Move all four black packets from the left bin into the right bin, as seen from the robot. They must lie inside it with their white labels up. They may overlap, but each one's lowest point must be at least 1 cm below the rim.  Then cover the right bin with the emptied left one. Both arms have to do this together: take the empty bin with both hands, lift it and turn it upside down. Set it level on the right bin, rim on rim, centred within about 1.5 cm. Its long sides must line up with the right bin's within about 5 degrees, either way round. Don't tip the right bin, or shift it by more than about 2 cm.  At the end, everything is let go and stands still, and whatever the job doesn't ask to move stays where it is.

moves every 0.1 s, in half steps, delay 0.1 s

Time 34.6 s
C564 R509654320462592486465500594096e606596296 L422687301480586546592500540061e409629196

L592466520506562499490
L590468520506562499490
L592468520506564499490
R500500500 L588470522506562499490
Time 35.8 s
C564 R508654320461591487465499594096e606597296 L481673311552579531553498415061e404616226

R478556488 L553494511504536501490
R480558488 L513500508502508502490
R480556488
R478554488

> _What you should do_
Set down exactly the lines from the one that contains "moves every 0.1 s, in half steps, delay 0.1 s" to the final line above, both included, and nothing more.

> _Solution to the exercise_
moves every 0.1 s, in half steps, delay 0.1 s

Time 34.6 s
C564 R509654320462592486465500594096e606596296 L422687301480586546592500540061e409629196

L592466520506562499490
L590468520506562499490
L592468520506564499490
R500500500 L588470522506562499490
Time 35.8 s
C564 R508654320461591487465499594096e606597296 L481673311552579531553498415061e404616226

R478556488 L553494511504536501490
R480558488 L513500508502508502490
R480556488
R478554488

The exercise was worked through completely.